Details

Reviewers

kib
markj
mjg
mckusick
chs
pho

Commits

rGc44685732899: Add stress2 test to exercise FFS forcible unmount with stacked nullfs
rG2bc16e8aaf75: VFS: remove MNTK_MARKER
rG211ec9b7d6ec: FFS: remove ffs_fsfail_task
rGc746ed724d01: Allow stacked filesystems to be recursively unmounted

Summary

In certain emergency cases such as media failure or removal, UFS will
initiate a forced unmount in order to prevent dirty buffers from
accumulating against the no-longer-usable filesystem. The presence
of a stacked filesystem such as nullfs or unionfs above the UFS mount
will prevent this forced unmount from succeeding.

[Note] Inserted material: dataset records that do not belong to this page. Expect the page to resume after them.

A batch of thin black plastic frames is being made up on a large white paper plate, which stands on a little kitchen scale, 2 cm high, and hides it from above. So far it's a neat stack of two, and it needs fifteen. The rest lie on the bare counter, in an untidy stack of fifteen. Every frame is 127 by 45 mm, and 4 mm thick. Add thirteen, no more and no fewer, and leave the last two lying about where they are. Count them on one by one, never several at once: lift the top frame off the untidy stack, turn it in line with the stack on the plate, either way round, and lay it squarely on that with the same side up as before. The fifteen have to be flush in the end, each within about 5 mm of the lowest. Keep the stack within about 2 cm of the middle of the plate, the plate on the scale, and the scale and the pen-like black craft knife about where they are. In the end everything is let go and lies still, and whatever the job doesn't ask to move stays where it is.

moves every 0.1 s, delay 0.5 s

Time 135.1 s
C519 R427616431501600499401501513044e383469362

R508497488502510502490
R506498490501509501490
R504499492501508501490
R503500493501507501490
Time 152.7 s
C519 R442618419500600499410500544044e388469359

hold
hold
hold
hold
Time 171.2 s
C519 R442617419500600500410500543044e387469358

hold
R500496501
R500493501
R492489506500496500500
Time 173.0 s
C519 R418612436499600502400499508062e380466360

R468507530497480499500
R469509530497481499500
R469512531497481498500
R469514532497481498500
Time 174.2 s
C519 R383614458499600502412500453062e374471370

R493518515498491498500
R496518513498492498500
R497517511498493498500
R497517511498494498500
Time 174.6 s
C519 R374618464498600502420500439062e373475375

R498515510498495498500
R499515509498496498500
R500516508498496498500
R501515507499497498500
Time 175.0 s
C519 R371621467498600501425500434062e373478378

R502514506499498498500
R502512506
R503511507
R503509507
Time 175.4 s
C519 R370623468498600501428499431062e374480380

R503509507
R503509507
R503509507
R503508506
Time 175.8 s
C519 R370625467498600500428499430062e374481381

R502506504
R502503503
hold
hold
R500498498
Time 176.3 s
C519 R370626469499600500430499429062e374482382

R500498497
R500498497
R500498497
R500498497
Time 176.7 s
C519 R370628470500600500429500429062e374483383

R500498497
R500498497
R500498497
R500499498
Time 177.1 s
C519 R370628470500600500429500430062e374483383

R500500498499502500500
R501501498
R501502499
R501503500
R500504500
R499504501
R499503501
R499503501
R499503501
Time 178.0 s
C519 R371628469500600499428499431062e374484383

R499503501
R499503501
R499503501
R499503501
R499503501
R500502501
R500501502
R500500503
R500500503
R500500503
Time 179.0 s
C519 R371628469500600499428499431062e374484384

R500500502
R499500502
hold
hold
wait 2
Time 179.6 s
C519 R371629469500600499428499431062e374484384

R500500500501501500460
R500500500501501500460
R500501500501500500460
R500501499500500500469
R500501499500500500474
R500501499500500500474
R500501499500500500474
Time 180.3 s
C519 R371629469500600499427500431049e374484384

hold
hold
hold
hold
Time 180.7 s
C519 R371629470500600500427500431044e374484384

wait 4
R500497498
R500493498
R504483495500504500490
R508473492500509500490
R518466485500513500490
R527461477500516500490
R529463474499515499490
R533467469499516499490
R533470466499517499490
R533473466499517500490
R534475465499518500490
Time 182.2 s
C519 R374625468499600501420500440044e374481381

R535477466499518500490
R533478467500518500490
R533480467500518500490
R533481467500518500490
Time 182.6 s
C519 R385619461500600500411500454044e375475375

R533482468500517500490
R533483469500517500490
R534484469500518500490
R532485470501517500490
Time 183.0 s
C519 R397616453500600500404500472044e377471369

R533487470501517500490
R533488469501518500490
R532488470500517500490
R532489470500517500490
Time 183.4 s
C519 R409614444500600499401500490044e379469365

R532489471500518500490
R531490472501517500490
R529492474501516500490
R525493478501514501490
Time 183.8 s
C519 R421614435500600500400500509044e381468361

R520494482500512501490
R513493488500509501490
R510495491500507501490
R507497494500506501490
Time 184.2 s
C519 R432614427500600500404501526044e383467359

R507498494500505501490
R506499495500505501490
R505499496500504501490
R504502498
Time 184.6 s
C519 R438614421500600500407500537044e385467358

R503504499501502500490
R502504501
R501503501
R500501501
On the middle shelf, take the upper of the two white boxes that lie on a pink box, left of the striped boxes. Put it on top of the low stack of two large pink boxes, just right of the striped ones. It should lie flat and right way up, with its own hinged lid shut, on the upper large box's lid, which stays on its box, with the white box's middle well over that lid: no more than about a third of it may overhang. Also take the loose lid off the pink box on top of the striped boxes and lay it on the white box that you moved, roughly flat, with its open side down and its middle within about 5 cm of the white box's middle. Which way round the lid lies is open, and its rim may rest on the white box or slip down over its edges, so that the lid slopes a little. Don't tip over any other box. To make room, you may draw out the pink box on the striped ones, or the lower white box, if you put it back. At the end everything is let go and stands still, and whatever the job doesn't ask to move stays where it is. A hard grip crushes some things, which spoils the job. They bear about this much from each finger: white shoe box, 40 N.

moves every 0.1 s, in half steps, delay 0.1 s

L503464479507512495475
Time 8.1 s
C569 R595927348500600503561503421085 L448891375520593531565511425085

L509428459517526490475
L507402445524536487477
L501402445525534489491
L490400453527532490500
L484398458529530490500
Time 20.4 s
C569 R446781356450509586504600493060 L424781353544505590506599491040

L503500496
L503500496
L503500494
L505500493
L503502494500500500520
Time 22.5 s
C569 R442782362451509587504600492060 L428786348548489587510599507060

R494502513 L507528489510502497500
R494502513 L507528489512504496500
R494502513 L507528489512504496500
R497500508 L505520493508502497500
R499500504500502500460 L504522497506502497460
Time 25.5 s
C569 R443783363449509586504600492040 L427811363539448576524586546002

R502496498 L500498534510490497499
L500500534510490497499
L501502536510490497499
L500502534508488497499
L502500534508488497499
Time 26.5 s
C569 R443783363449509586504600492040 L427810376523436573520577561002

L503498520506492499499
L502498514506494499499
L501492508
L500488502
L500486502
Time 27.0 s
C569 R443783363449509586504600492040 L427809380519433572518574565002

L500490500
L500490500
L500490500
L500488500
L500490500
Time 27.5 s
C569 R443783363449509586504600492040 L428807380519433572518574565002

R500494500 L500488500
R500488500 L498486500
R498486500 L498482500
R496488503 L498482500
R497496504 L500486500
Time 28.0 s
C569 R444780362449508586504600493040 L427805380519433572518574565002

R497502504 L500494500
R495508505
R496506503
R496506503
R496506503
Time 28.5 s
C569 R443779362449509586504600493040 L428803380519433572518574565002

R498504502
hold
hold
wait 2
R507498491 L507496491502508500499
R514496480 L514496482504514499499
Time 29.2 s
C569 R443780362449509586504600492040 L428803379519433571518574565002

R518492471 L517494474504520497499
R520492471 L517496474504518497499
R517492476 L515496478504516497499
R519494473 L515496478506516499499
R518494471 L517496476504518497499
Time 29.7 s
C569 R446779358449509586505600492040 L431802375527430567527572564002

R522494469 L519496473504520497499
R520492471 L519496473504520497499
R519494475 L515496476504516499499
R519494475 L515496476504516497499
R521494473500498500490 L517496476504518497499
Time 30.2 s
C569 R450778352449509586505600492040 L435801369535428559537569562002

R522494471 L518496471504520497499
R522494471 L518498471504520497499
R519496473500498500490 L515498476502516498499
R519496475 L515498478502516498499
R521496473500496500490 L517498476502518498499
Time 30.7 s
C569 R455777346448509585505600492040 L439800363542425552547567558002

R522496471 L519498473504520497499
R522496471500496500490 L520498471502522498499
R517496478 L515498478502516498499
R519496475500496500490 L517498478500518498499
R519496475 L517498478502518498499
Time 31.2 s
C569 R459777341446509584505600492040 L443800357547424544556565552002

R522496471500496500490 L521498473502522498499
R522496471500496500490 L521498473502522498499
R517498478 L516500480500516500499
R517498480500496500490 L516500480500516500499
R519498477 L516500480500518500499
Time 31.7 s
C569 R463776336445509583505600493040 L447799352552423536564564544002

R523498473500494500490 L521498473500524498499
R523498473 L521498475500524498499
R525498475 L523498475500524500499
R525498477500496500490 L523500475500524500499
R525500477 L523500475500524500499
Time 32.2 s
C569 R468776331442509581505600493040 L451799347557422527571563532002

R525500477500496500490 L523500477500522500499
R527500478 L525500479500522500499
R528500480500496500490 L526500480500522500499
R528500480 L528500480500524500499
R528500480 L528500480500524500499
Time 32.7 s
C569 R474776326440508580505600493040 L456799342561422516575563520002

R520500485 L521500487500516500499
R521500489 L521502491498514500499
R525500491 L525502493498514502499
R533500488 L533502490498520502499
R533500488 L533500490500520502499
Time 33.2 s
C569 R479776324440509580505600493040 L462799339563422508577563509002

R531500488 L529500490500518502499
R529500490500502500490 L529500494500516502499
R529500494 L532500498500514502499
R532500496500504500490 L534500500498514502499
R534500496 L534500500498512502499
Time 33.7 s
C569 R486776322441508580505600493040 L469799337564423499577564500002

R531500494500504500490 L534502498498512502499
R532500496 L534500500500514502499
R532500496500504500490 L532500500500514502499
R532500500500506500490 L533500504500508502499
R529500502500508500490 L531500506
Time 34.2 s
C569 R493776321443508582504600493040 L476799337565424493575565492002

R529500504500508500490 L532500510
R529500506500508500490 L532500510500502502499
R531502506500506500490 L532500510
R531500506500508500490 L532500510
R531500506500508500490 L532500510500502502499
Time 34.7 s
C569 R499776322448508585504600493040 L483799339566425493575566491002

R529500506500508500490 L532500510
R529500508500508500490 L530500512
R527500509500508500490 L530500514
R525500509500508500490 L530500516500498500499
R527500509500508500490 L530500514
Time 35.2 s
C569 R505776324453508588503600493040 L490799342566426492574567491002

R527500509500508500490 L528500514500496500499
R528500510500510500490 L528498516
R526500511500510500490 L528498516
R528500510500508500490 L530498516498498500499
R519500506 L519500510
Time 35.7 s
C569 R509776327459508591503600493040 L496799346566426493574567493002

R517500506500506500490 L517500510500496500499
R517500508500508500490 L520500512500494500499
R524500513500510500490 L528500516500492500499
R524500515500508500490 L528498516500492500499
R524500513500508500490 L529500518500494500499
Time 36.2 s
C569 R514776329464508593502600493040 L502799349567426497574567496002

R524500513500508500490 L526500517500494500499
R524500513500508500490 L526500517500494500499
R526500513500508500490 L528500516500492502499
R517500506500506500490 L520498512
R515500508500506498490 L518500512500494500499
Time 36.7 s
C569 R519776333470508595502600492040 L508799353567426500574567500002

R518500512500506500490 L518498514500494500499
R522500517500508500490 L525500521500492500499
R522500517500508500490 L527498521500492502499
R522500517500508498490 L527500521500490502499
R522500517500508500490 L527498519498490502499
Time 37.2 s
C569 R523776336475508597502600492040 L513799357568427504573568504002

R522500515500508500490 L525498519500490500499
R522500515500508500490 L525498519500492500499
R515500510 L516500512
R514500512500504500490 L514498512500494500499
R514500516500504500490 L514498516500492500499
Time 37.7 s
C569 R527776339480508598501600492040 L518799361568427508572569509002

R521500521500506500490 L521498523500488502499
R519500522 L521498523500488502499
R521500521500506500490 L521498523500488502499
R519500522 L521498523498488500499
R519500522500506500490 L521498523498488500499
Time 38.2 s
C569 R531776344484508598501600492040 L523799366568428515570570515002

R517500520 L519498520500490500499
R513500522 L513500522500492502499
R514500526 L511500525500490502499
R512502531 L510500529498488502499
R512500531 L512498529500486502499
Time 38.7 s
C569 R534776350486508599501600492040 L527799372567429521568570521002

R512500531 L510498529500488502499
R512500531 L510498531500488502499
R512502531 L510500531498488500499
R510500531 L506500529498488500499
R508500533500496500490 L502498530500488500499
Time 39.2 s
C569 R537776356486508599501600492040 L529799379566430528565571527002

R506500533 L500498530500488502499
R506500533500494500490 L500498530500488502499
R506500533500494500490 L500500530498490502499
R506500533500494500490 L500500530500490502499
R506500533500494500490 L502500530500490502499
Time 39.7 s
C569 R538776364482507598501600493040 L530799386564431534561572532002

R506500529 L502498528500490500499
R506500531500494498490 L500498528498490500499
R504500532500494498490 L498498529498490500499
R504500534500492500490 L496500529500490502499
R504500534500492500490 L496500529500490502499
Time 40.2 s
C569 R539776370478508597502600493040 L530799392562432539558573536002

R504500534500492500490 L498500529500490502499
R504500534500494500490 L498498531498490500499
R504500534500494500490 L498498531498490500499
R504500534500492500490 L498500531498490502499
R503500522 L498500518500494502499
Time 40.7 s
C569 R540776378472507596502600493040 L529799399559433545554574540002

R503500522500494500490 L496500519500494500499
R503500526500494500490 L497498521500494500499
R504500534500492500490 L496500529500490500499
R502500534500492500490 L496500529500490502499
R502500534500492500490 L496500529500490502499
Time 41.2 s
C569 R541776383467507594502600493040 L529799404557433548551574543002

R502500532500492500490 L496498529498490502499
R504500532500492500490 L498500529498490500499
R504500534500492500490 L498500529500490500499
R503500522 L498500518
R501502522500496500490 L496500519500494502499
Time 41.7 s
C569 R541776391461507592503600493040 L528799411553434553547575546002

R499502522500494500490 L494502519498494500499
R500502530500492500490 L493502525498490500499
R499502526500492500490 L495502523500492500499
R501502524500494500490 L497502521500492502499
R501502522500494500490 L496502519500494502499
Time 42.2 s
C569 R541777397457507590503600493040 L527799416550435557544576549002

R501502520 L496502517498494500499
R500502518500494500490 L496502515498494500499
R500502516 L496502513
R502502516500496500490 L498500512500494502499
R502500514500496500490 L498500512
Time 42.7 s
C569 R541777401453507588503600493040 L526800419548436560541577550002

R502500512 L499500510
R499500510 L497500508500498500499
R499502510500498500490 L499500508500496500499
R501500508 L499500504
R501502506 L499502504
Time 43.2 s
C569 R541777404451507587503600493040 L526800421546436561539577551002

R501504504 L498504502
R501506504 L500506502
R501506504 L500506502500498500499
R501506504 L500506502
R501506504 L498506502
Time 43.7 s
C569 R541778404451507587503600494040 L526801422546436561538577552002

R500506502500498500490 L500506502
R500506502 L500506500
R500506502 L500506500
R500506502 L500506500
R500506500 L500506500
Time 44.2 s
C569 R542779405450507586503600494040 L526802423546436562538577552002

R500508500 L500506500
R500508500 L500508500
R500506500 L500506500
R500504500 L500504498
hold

This change addreses the situation by allowing stacked filesystems to
be recursively unmounted on a taskqueue thread when the MNT_RECURSE
flag is specified to dounmount(). This call will block until all upper
mounts have been removed unless the caller specifies the MNT_TASKQUEUE
flag to indicate the base filesystem should also be unmounted from the
taskqueue.

To achieve this, the recently-added vfs_pin_from_vp()/vfs_unpin() KPIs
have been combined with the existing 'mnt_uppers' list used by nullfs
and renamed to vfs_register_upper_from_vp()/vfs_unregister_upper().
The format of the mnt_uppers list has also been changed to accommodate
filesystems such as unionfs in which a given mount may be stacked atop
more than one lower mount. Additionally, management of lower FS
reclaim/unlink notifications has been split into a separate list
managed by a separate set of KPIs, as registration of an upper FS no
longer implies interest in these notifications.

Diff Detail

Repository

rS FreeBSD src repository - subversion

Lint

Lint Passed

Unit

No Test Coverage

Build Status

Buildable 40464
Build 37353: arc lint + arc unit

Event Timeline

jah created this revision.Jul 4 2021, 2:11 AM

Herald added a subscriber: imp. · View Herald TranscriptJul 4 2021, 2:11 AM

jah requested review of this revision.Jul 4 2021, 2:11 AM

Harbormaster completed remote builds in B40258: Diff 91716.Jul 4 2021, 2:11 AM

This is a first draft of the change; I've tested it enough to verify that it works, but I'd like feedback on the basic approach as well as some specific questions I have below.

sys/kern/vfs_subr.c
3927	I didn't see an obvious reason for the use of these marker nodes. Were they intended to keep the lower FS from being unmounted during an in-progress notification by virtue of mnt_uppers being non-empty, or is there some other reason they're needed? If we no longer need them, I should be able to clean this code up quite a bit.
sys/ufs/ffs/ffs_vfsops.c
300	It seems like we should be able to clean the FFS error handling code up quite a bit by just directly issuing dounmount with MNT_FORCE \| MNT_RECURSE \| MNT_TASKQUEUE from the failing context. That would allow us to get rid of the fsfail_task construct and would also avoid blocking the global taskqueue_thread with a potentially-expensive recursive unmount.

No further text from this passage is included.